In my judgment the judge was entitled to reach this conclusion on the evidence before him. It was clear that the very experienced medical witnesses were doing their best to explain an untoward event which was on the frontiers of medical understanding. The human body is not a man-made engine. It is possible that a man’s body contains hidden weaknesses, particularly after nearly 50 years of life, which there has been no previous reason to identify. Medical science is not all-knowing. The Greek tragedian Aeschylus addressed the unforeseen predicaments of human frailty in terms of the sport of the gods. In a modern scientific age, the wisest of experts will sometimes have to say: “I simply do not know what happened.” The courts would be doing the practice of medicine a considerable disservice if in such a case, because a patient has suffered a grievous and unexpected outturn from a visit to hospital, a careful doctor is ordered to pay him compensation as if he had been negligent in the care he afforded to his patient. I will therefore turn now to that part of the case which was concerned with the evidence of what happened when the spinal injection was administered.”

This approach is not just limited to the human body and has received endorsement at the highest level (with an altogether more modern literary reference) in Rhesa Shipping Co SA v Edmunds (The Popi M) [1985] 1 WLR 948:

My Lords, the late Sir Arthur Conan Doyle in his book The Sign of Four, describes his hero, Mr. Sherlock Holmes, as saying to the latter’s friend, Dr. Watson: “How often have I said to You that, when You have eliminated the impossible, whatever remains, however improbable, must be the truth?” It is, no doubt, on the basis of this well-known but unjudicial dictum that Bingham J. decided to accept the shipowners’ submarine theory, even though he regarded it, for seven cogent reasons, as extremely improbable.” (per Lord Brandon at page 955)

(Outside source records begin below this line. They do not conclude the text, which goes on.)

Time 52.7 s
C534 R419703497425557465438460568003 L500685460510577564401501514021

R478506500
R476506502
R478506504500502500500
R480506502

At first glance both PE and Shovelton may appear to be cases of res ipsa loquitur, however a closer inspection reveals that to be misleading. The starting point of res ipsa is that the event is usually caused by negligence but where the event is known to occur without apparent explanation such a presumption cannot arise. In practical terms the situation was helpfully summed up by Hobhouse LJ in Ratcliffe when he stated, “where expert and factual evidence is being called on both sides at trial its usefulness will normally have been long since exhausted” (at page 177).

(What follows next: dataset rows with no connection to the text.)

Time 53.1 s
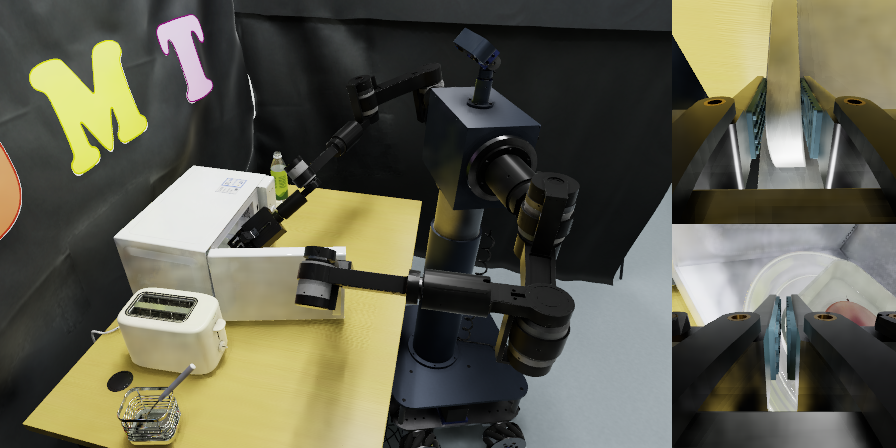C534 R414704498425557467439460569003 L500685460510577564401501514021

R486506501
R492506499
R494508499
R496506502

There is a tendency to look for negligence in situations where an outcome is hard to explain. Judges usually start by expressing their sympathy towards the claimant and in that vein feel compelled to find negligence. However, the fact that experts are straining to explain why a consequence materialises bears logical force even if unpopular to the claimant. A judge should not quite pronounce the matter as elementary but remember the limits of medical science.